2026/08/02 (更新日:2026/08/02)

痛みの出方で状態を見分ける——時間帯・動作・部位別の特徴

痛みの出方で状態を見分ける——時間帯・動作・部位別の特徴の一覧表。朝起きてから10〜30分だけ痛む(その後和らぐ)、夕方〜就寝前に痛みが増す、夜間、安静にしていても痛む、歩き始め・立ち上がり時だけ痛む、階段の下りで特に痛む、内側(親指側)だけが痛む、両膝同時に痛むの7パターンについて、考えられる状態・理由をまとめた図。
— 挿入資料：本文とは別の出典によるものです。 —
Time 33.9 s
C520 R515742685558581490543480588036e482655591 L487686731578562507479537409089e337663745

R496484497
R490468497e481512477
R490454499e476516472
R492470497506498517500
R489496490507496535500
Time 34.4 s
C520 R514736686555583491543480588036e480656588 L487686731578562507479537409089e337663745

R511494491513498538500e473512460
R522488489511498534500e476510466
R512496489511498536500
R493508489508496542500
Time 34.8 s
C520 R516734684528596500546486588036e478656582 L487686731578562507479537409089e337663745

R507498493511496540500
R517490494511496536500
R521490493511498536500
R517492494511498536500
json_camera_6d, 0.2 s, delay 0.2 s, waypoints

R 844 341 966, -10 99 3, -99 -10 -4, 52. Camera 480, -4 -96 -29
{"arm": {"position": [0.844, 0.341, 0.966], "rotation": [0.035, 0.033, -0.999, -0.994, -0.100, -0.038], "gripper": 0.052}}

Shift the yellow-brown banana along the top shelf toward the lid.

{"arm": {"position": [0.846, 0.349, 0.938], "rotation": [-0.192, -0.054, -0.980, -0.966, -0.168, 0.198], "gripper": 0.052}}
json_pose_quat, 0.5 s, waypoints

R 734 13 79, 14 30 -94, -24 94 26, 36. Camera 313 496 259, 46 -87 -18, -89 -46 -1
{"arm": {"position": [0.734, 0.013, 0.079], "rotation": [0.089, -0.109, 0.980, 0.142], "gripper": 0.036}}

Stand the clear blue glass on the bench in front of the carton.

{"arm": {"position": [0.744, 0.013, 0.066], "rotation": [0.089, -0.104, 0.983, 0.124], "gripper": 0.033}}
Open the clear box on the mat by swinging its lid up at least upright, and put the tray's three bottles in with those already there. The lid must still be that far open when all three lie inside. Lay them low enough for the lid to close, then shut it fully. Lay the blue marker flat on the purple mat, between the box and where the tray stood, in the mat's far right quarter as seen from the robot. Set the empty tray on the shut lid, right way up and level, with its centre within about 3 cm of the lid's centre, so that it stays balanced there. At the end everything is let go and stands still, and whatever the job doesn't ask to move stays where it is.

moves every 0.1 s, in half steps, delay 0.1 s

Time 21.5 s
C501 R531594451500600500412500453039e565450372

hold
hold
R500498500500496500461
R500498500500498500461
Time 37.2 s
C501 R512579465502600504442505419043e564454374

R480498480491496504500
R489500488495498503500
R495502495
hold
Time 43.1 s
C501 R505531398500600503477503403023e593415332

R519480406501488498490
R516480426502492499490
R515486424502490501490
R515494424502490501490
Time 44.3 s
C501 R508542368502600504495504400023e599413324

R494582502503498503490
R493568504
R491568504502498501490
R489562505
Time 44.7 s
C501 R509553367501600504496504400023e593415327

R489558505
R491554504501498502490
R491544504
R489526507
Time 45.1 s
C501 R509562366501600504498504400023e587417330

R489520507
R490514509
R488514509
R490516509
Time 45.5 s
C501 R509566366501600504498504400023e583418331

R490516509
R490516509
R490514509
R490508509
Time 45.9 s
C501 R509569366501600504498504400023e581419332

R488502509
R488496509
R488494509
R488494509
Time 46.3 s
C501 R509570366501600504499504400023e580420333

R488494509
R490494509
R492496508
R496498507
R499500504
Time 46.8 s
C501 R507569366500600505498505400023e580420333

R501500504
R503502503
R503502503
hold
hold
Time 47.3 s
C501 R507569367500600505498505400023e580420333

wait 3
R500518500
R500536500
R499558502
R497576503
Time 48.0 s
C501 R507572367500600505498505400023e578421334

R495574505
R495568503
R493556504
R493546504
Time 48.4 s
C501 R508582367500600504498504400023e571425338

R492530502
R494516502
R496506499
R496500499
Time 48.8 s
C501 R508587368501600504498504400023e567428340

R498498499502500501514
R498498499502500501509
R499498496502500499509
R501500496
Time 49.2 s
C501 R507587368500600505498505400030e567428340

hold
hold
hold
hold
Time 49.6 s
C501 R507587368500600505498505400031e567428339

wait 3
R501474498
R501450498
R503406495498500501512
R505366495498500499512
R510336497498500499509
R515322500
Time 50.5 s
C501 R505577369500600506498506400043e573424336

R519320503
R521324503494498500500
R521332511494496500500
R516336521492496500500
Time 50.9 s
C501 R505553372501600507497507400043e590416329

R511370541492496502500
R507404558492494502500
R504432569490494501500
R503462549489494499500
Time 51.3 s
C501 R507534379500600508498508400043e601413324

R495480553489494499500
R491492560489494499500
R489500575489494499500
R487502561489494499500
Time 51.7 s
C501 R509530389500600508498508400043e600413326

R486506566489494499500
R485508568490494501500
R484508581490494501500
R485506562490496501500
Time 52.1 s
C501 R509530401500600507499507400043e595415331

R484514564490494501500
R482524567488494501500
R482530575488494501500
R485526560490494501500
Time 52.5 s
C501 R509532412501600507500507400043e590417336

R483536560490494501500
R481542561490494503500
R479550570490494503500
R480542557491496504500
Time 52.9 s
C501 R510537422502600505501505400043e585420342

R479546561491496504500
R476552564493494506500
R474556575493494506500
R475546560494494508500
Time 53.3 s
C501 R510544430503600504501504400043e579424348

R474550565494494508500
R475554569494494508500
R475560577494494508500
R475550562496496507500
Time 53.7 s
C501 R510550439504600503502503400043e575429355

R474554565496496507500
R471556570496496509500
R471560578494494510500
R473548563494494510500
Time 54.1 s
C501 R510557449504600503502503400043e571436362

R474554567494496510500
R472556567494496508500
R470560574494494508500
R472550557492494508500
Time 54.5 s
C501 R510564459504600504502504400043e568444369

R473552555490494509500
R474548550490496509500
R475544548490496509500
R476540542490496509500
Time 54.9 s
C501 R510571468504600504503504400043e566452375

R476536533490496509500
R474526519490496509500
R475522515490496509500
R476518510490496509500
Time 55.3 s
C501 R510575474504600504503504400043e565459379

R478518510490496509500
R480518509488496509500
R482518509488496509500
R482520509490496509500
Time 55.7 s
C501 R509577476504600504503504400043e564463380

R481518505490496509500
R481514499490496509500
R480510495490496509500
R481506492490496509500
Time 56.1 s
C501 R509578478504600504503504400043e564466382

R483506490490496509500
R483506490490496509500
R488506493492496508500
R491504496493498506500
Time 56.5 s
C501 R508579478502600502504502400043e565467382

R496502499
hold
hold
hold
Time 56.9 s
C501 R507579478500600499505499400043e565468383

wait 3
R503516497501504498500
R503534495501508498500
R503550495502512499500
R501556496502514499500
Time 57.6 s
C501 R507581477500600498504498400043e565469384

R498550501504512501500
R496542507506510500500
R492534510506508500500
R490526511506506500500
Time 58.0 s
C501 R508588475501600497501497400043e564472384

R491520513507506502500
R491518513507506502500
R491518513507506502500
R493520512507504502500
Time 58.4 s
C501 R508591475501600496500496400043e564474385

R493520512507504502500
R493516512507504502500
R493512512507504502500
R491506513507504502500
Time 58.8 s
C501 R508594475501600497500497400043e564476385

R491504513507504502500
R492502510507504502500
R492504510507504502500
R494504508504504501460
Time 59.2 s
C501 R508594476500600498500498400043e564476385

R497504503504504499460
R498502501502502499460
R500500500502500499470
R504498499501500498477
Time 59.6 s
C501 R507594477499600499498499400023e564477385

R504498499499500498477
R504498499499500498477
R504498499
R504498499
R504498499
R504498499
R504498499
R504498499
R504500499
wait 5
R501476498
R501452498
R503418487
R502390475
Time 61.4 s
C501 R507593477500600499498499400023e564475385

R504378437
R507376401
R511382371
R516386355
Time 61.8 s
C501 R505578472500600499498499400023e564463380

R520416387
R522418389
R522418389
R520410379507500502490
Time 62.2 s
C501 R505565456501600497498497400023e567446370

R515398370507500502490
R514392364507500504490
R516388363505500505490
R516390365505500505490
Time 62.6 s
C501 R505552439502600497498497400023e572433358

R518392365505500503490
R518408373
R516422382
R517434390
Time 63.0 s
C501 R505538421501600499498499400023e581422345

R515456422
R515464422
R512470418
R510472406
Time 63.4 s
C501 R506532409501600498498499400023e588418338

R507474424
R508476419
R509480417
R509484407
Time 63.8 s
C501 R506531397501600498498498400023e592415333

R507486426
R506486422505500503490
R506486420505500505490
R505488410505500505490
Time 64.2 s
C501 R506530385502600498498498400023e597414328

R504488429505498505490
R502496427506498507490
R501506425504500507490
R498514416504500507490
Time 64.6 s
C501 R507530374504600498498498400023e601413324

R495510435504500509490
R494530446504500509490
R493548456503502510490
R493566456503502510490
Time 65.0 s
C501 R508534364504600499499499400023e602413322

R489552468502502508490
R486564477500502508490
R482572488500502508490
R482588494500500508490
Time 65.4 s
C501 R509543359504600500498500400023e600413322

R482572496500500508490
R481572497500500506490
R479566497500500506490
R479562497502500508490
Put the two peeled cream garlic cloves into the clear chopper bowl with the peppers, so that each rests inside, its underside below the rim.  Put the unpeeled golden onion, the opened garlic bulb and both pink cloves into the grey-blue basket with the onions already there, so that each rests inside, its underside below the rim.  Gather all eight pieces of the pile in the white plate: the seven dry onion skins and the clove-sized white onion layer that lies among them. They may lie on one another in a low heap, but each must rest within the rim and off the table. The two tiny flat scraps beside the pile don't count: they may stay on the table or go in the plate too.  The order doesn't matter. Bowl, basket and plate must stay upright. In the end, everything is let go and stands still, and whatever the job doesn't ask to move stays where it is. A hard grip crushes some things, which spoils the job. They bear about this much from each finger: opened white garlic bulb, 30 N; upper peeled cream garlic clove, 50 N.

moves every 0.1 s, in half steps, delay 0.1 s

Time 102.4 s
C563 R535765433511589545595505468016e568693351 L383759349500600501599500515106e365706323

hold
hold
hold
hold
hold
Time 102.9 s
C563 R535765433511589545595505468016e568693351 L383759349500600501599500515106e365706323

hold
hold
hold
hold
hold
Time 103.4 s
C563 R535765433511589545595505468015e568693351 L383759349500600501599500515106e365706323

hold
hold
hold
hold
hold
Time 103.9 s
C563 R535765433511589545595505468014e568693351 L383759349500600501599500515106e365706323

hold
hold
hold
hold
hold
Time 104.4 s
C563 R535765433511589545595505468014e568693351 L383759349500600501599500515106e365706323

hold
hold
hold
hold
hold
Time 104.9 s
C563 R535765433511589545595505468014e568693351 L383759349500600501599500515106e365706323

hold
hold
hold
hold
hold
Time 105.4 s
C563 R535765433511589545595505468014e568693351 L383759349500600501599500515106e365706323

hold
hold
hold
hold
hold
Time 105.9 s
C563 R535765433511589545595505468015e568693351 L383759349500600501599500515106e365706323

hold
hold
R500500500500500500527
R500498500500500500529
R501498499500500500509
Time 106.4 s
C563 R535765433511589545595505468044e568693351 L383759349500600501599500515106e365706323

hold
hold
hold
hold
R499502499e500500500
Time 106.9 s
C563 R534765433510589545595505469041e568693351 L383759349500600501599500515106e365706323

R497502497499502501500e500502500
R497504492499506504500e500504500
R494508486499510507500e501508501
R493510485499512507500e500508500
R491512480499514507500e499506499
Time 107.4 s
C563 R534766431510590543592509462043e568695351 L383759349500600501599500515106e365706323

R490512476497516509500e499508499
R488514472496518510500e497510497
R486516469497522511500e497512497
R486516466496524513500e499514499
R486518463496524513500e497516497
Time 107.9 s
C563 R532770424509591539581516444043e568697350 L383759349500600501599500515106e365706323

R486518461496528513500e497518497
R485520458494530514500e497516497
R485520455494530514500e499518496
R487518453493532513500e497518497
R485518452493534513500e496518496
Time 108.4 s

痛みのパターン: 朝起きてから10〜30分だけ痛む(その後和らぐ) / 考えられる状態・理由: 初期〜中期の変形性膝関節症に多い。就寝中の安静で関節液(かんせつえき)の循環が低下し、軟骨表面に炎症性物質が蓄積する。動き始めると血流が改善し痛みが緩和される。
痛みのパターン: 夕方〜就寝前に痛みが増す / 考えられる状態・理由: 中期以降に多い。日中の積み重なった負荷で炎症が強まる。関節内に水がたまっている(関節水腫)ことも多い。
痛みのパターン: 夜間、安静にしていても痛む / 考えられる状態・理由: 炎症が強い状態、または進行期。骨棘(こつきょく:骨のとげ)が神経を刺激している可能性がある。整形外科への早めの受診を検討すること。
痛みのパターン: 歩き始め・立ち上がり時だけ痛む / 考えられる状態・理由: 動き始め痛の典型。軟骨が薄くなった部分に瞬間的に荷重が集中するため。
痛みのパターン: 階段の下りで特に痛む / 考えられる状態・理由: 下り時は体重の約7〜8倍の負荷が膝前面(膝蓋骨まわり)にかかるため。軟骨が薄い部位に圧が集中しやすい。
痛みのパターン: 内側(親指側)だけが痛む / 考えられる状態・理由: O脚による内側荷重集中が多い。変形性膝関節症の約80%は内側の軟骨から摩耗が始まる。
痛みのパターン: 両膝同時に痛む / 考えられる状態・理由: 体重過多・全身的な加齢変化・関節リウマチなどの全身性疾患との鑑別が必要。